卓球 今年もよろしく
   〜「できる人」はどこがちがうのか〜
 NO.196 

2007.1.1作成

 2007年、また新しい年が始まりました。昨年は仕事が忙しく、卓球をする機会が減り、それとともに、年を取って

体が動かなくなってきましたが、気持ちだけは負けないように今年も頑張っていきたいと思っています。

 先日、「『できる人』はどこがちがうのか」(斎藤孝著)という本を読みました。卓球に限らず、「上達の秘訣」の

ヒントになる本です。その本の中から、少し紹介したいと思います。


スポーツが脳をきたえる

スポーツの深い世界

「スポーツばかりやっていると脳みそが筋肉になって使い物にならなくなる」。こんな冗談とも本気ともつかない言葉
がときおり聞かれる。たしかに運動部に入ってまったく勉強をしなければ成績は悪くなる。中学以降の勉強はとくに
蓄積が必要なので、頭の素材の良さだけでは勝負できない。運動部の雰囲気によっては、勉強や試験の話をする
こと自体がタブーで、塾へ通っていることも秘密にしなければ人間関係を維持していけないというところもある。
 世に言われる「頭の良さ」は、主に記号操作能力や言語情報処理能力に関わっている。
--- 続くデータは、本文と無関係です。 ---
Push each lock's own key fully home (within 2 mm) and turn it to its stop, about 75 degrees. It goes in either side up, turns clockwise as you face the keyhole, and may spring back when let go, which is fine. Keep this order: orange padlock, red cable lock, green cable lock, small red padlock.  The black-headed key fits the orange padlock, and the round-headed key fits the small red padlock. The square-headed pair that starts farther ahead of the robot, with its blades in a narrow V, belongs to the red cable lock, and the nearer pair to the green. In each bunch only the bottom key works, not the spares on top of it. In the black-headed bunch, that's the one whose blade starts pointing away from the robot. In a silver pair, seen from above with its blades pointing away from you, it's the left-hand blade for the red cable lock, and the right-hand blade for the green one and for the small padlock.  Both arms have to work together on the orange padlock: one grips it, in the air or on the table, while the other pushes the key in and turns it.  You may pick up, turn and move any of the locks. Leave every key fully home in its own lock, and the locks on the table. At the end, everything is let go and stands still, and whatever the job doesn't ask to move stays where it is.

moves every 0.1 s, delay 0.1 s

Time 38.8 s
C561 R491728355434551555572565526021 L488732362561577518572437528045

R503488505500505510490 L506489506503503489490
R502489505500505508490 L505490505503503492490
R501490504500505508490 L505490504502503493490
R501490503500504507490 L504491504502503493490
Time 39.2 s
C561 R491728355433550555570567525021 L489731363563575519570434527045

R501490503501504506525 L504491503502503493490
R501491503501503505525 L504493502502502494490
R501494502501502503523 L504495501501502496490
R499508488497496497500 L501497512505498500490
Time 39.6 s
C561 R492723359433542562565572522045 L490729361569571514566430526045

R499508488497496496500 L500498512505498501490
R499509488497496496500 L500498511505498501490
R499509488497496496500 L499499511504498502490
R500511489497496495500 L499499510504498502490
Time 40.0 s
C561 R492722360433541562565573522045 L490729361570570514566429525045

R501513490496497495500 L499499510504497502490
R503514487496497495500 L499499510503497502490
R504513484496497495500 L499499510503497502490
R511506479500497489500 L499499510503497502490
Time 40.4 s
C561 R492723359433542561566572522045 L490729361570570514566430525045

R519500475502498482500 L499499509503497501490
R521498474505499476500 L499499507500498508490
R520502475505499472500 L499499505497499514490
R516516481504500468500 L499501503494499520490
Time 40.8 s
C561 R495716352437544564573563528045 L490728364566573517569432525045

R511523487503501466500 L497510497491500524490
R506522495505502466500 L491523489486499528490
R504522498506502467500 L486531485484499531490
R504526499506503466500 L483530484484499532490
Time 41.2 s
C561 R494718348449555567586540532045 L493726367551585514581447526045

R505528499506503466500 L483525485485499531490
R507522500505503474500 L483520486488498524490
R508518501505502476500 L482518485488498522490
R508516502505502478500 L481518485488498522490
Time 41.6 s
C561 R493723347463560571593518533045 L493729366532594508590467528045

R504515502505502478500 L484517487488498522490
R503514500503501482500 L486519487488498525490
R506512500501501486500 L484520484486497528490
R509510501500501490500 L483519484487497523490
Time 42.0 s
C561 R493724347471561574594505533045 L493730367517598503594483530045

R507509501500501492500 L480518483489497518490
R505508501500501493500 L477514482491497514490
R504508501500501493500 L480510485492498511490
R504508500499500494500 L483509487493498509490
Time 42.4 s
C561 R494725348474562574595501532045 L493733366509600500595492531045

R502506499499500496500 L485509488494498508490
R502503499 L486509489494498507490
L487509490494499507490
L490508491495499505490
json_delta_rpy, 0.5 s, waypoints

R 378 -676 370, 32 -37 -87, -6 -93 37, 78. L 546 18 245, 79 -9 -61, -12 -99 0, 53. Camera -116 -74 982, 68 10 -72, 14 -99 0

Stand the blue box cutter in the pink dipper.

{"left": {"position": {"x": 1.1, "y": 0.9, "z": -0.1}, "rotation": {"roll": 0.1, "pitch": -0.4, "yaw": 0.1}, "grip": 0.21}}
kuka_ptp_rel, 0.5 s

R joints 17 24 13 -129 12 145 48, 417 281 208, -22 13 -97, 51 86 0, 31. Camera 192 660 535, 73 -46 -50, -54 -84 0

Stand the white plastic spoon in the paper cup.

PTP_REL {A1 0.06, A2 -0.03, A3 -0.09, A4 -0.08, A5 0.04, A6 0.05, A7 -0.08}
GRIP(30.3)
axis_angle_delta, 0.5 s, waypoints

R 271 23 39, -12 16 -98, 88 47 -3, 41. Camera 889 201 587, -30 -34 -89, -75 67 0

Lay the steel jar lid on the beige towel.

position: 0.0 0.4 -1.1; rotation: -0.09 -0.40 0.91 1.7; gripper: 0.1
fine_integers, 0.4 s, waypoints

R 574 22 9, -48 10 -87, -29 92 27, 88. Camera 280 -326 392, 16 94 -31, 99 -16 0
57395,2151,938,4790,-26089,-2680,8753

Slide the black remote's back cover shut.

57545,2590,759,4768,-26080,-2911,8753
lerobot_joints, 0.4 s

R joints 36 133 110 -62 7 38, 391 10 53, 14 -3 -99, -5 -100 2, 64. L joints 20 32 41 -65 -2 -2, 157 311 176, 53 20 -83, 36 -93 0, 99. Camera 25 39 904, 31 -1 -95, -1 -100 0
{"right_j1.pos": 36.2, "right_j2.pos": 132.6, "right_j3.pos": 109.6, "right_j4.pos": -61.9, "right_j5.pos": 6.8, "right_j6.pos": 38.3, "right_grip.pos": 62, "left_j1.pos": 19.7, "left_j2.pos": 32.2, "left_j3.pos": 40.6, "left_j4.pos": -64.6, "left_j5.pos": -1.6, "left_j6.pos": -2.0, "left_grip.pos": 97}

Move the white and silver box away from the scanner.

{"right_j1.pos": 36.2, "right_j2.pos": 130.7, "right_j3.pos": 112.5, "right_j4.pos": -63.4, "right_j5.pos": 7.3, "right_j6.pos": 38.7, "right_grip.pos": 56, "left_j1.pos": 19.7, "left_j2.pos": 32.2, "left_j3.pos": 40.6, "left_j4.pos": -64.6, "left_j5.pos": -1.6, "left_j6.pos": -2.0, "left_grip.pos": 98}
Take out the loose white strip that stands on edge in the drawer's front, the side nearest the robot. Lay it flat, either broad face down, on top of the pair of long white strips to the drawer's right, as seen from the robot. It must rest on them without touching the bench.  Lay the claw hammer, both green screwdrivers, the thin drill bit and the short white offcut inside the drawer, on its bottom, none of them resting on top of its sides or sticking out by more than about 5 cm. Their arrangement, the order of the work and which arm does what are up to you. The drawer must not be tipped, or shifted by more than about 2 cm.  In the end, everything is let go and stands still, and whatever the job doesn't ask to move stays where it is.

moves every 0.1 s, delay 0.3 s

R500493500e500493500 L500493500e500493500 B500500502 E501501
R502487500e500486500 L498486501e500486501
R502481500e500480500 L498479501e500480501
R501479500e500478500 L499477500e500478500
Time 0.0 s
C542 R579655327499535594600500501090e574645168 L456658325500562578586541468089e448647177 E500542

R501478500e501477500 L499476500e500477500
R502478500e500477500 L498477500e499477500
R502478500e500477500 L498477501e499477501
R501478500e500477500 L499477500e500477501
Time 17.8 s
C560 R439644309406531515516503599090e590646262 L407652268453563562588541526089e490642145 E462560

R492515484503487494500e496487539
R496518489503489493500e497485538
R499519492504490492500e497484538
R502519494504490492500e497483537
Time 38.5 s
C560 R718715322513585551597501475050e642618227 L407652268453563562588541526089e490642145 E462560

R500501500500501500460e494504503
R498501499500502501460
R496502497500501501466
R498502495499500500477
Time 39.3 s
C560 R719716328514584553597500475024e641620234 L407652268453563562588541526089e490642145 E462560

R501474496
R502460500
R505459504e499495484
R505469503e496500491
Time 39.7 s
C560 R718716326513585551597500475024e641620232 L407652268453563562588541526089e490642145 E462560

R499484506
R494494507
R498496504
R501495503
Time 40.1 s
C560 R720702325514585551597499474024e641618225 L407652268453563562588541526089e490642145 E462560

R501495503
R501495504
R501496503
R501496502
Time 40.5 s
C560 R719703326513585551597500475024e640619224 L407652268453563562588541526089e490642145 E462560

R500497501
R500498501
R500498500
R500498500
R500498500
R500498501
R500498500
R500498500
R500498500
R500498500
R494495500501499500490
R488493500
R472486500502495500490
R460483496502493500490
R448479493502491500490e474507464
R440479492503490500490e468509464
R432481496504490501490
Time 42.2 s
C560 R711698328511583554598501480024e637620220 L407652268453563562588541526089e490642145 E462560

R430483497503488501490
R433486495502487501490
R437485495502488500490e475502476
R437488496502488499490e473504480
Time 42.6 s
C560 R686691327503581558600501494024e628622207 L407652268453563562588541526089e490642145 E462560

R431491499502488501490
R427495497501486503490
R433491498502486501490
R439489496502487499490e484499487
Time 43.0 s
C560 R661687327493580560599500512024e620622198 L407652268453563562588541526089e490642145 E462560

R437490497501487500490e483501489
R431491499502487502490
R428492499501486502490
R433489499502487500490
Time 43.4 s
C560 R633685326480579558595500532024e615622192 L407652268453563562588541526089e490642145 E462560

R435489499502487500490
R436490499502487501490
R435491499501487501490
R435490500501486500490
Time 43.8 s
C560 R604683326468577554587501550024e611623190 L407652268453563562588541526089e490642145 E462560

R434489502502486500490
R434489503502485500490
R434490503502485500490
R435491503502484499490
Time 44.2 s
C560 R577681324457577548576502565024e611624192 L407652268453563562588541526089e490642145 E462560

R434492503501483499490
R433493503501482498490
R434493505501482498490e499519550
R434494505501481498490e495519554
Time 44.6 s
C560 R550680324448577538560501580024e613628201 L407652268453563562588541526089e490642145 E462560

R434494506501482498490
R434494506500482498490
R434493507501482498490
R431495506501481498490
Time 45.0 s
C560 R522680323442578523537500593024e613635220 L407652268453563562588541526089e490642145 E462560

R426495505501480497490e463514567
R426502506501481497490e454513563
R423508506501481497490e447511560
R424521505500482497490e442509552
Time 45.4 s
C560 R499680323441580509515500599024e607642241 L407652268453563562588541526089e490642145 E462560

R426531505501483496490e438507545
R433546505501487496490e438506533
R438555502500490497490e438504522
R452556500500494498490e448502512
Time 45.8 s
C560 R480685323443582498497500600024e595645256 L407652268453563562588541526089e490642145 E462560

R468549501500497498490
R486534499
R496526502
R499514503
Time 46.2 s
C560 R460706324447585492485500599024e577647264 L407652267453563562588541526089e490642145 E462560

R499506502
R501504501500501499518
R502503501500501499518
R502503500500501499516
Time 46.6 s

これを身につけていない
と、せっかくスポーツで高度な感覚や認識を得ていても、それを的確に言語化して伝えることができない。しかし
言語化ができないからといって、すぐに身体感覚や認識のレベルまでが低いと決めつけるのは誤っている。
 たしかに長嶋茂雄のバッティング指導の場面を観ていると「腰をこうキュッとひねってブワーッとまわすとバット
からヒュッという高い音が出るだろ。このヒュッという高い音がいいんだ」といった類の擬音語・擬態語だらけの指導
に終始している。こうした場面をたびたび見せられると長嶋の認識能力自体を疑ってしまいがちになるが、言語に
よる説明能力と感覚・認識能力はイコールではない。
 ここで問題にしたい頭の良さとは、学校の教科のデキではなく、どのような場におかれても自分が上達する筋道
が見える力のことだ。この力は、よくわからない世界に放り出されても、仕事のやり方をまねて盗み、自分の
得意技を磨いて全体の中でのポジションをゲットしていく力である。こうした力は普遍的なものなので、どのような
フィールドでもこの普遍的な上達能力を身につけることは可能である。
 しかし、こうした上達能力自体の向上にも上達のプロセスがあるのであって、はじめからあまりに複雑な状況
(フィールド)での経験は整理しにくい。はじめのうちは、諸条件が限定された状況の方が、上達のプロセスを認識
し定式化しやすい。その後の複雑な現実における自分の闘い方を見つけていくための、いわば「箱庭的」な世界に
おける上達モデルの獲得が基礎段階としてまず必要なのである。
 スポーツは、「上達のミニチュアモデル」を獲得するのには最適である。スポーツには明確なルールがあり、現実
よりもはるかに条件が限定されている。たとえば、卓球を例にとれば、台の大きさやラケットの重さや形状、
ワンバウンドしてから打ち返すといったルールなどはすべてゲームを面白くするための限定だ。こうした諸限定に
よって、必要な技が確立されやすくなる。求められる技がはっきりすれば、その技を身につけるための練習法が
考案される。
 優れたパフォーマンスを生むためには、しっかりした技(技術)が必要であり、その技の習得のための練習を
試合とは別に行うのが効率的だ。こうした「技(技術)に対する意識」や練習法の自覚を実体験を通して身につけて
いくことは、そのスポーツの競技力以上にその後の人生にとって重要な意味を持っている。「上達の普遍的な
論理」を獲得するという点からいえば、生来の運動能力やセンスが競技力の大半を決定してしまうスポーツより
は、練習による技術の習得が競技力を左右するスポーツの方が意義が大きい。
 卓球は技術の占める割合が高いスポーツだ。サッカーも技術の必要なスポーツではあるが、ズブの素人の大人
の男が小学校低学年のチームに混じれば圧倒的な競技力を発揮する。しかし卓球となると、しっかり技術を身に
つけた子どもに素人の大人が勝つのはむしろ難しい。卓球では体格や体力以上に技術が要求されるので、技術
習得のための練習メニューに対する意識も発達している。1つ1つの技術が明確であり、その技術を持つものと
持たないものとがはっきりしている。たとえばバックハンドの横回転のサーブを打つ技術があるかないかは、誰に
とっても明らかな事実として共有できる。